Benton asserts that by failing to obtain that quantitative analysis, his counsel was ineffective. However, Benton cannot establish that but for the alleged failure to test the drugs from the safe, the results of his proceedings would have been different. The Court agrees with the Government's contention that “the purity of the substance is irrelevant to the guideline computations.” Doc. 105, p. 3. According to the applicable guideline, if a substance contains a mixture of two controlled substances, “the weight of the entire mixture or substance is assigned to the controlled substance that results in the greater offense level.” U.S.S.G. §2D1.1, (Notes to Drug Quantity Table, (A)). The Court heard evidence and concluded that the drugs in the safe contained cocaine base. Doc. 75, p. 80. Benton's counsel also pointed out the lack of purity testing during the sentencing hearing, so the Court could consider a possible variance from the sentencing guideline computation. Accordingly, Benton cannot establish that his sentence would have been different but for his counsel's decision not to test the purity of the substances.

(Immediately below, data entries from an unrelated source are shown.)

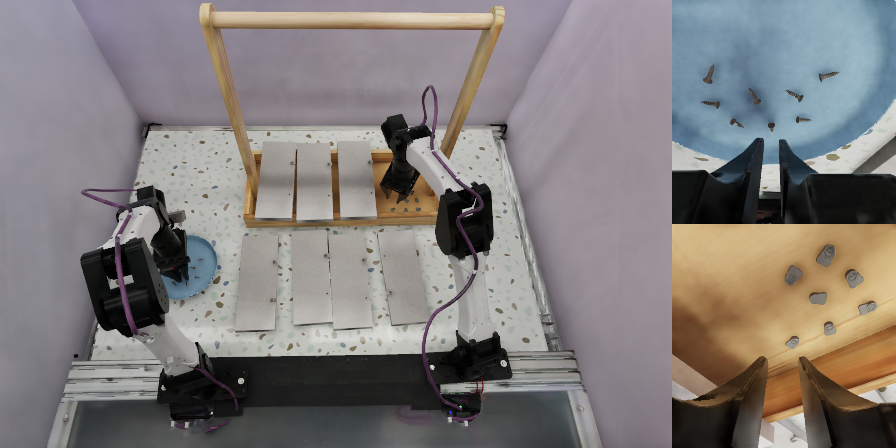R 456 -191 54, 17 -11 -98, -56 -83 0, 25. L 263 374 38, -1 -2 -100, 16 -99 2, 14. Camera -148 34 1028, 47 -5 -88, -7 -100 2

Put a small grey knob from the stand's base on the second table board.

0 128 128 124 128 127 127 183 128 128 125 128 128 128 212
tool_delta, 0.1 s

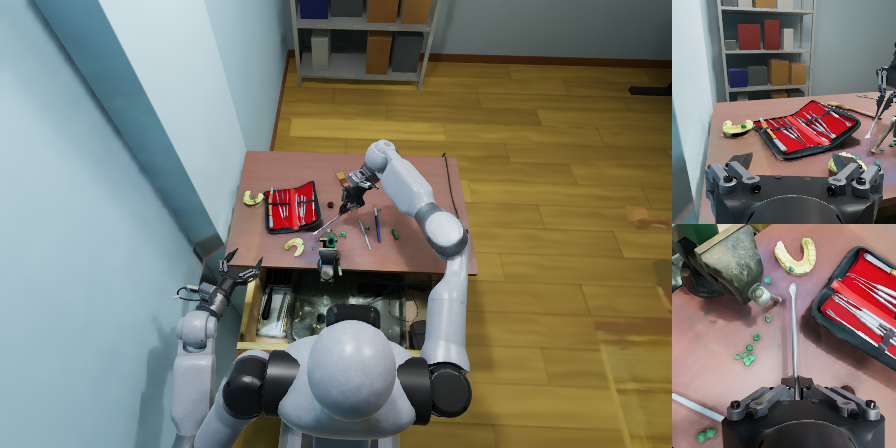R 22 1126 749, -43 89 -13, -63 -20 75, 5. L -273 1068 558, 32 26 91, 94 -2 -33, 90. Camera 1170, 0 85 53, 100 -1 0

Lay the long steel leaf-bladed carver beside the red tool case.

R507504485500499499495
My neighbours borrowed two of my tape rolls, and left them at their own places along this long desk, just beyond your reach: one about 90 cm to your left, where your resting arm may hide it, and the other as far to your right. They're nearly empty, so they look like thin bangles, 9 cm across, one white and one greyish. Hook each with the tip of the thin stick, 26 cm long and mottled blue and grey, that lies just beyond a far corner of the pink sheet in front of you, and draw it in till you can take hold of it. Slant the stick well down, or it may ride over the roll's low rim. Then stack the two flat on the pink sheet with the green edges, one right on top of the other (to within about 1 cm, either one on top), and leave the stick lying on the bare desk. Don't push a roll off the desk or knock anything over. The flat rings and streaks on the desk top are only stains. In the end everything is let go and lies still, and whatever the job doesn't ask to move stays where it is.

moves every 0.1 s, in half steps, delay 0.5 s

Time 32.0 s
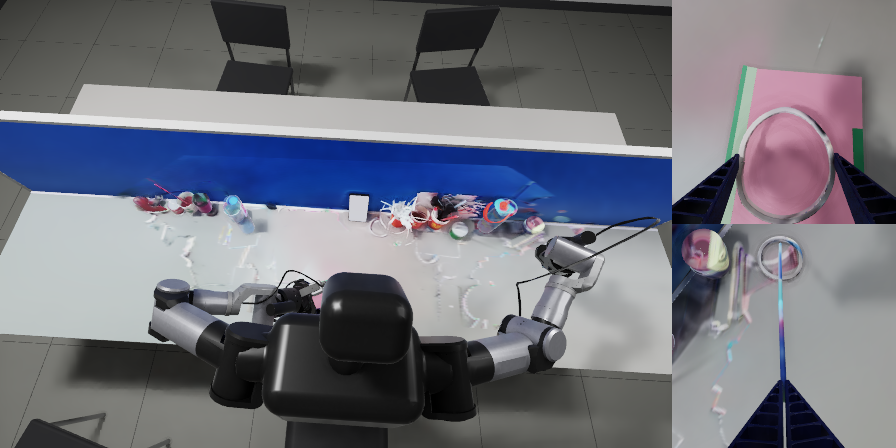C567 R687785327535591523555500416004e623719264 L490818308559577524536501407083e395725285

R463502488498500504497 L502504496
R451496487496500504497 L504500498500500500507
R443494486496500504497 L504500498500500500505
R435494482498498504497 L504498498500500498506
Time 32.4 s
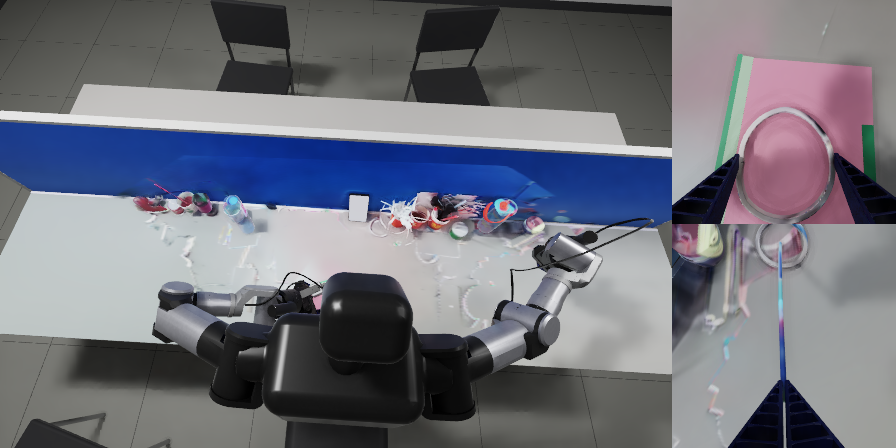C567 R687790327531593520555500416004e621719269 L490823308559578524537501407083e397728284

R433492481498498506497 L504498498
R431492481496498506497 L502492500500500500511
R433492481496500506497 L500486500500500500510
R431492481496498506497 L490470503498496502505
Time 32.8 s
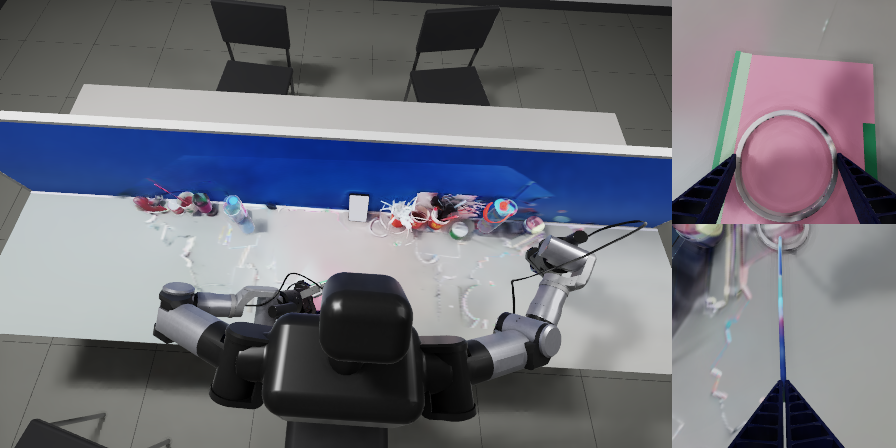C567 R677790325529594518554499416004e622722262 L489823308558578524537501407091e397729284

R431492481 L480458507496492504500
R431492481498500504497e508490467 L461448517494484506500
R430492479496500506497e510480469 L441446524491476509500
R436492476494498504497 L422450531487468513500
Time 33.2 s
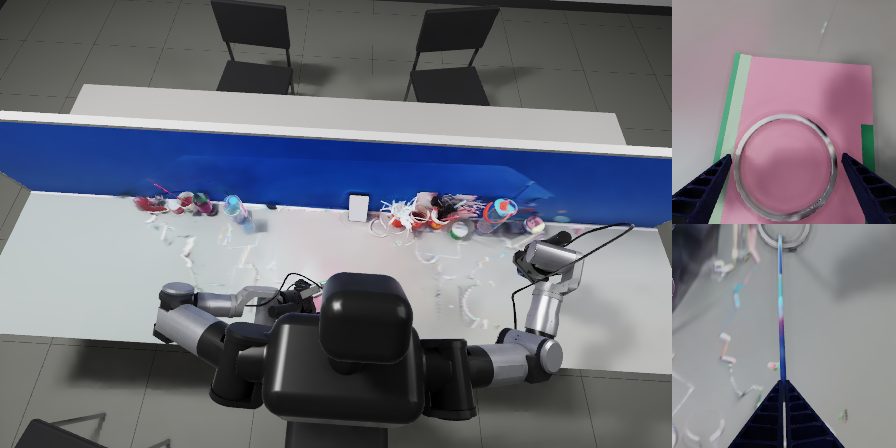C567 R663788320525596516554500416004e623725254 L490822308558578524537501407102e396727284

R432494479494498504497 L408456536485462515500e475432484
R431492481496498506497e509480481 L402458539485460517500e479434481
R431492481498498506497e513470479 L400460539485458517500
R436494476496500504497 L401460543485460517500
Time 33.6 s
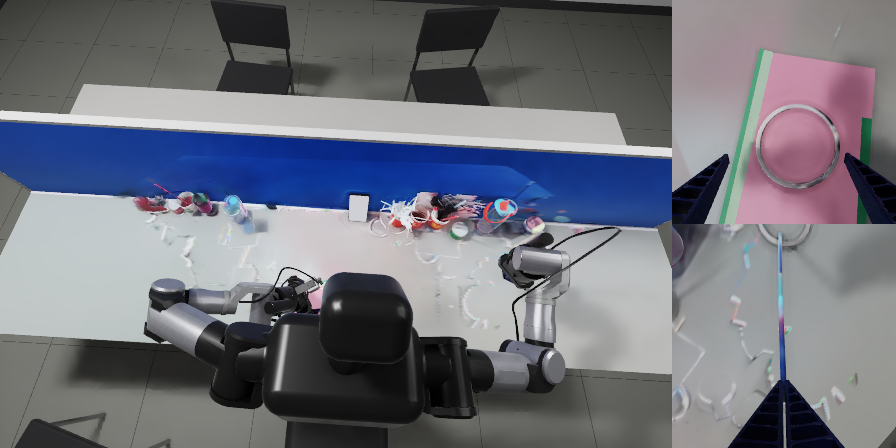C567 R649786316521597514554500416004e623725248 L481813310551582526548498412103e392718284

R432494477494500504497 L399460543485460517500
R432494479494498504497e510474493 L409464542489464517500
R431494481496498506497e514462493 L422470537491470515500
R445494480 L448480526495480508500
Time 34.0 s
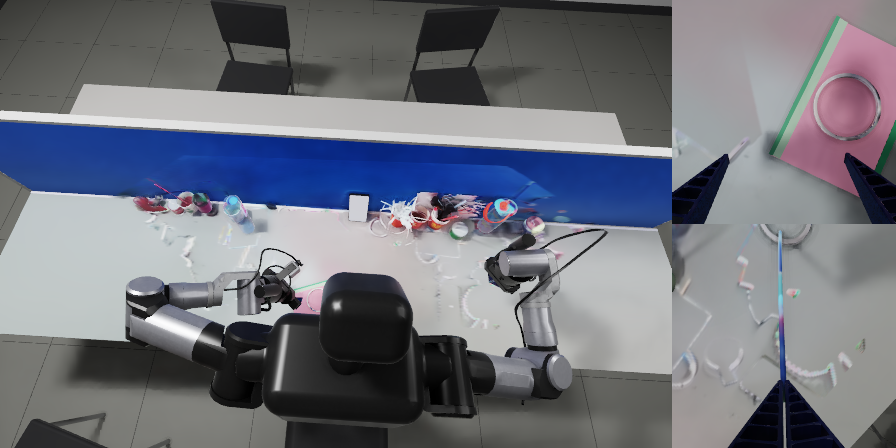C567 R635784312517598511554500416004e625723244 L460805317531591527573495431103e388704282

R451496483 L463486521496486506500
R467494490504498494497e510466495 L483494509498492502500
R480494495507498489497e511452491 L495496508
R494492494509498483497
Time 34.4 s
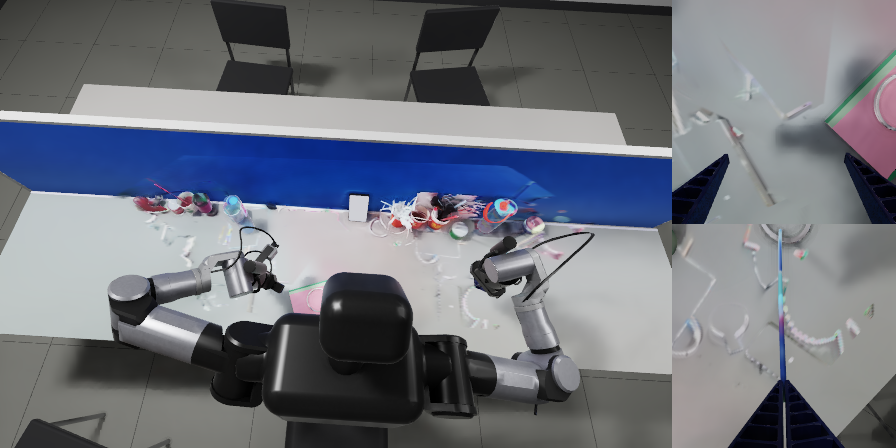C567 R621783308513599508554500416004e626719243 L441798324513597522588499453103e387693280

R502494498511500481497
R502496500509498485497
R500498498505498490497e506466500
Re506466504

In Ground Three, Benton contends that his counsel erred by “failing to argue that the Indictment was defective by determining what substance was in the safe and if it was crack cocaine that should have been charged independently.” Doc. 102, p. 10. He contends that he had “no notice of any other substance being charged other than cocaine,” and therefore he could not mount a defense, ask for bifurcation or enter a knowing plea. Doc. 102, p. 11. This contention is without merit and is belied by his own arguments here that he allegedly pled guilty based upon his counsel's “promise” to test the substance. Thus, Benton was clearly on notice that the test results revealed that the substance found in the safe was crack. Further, as evidenced by his plea agreement, Benton clearly was on notice that the Government considered the substance found in the safe relevant conduct under §1B1.3. R. 36, p. 126. Benton cannot establish that he was unaware of this information.
Because Benton's claims that his Sixth Amendment rights were violated are without merit as explained above, it cannot be said that his conviction resulted from an error of constitutional magnitude pursuant to 28 U.S.C. §2255. Finally, Benton requests an evidentiary hearing. Benton is entitled to an evidentiary hearing under §2255 only if the Court determines such a hearing is necessary. The Sixth Circuit has routinely held that “a hearing is unnecessary where, as here, the motion, files and records conclusively show that the prisoner is not entitled to relief.” Bryan v. United States, 721 F.2d 572, 577. (6th Cir. 1983). Upon review, Benton has not met his burden to establish that a hearing is necessary. See Id.
IV. CONCLUSION
For the reasons stated above, Benton's motion under 28 U.S.C. § 2255 to Vacate, Set Aside, or Correct Sentence is DENIED.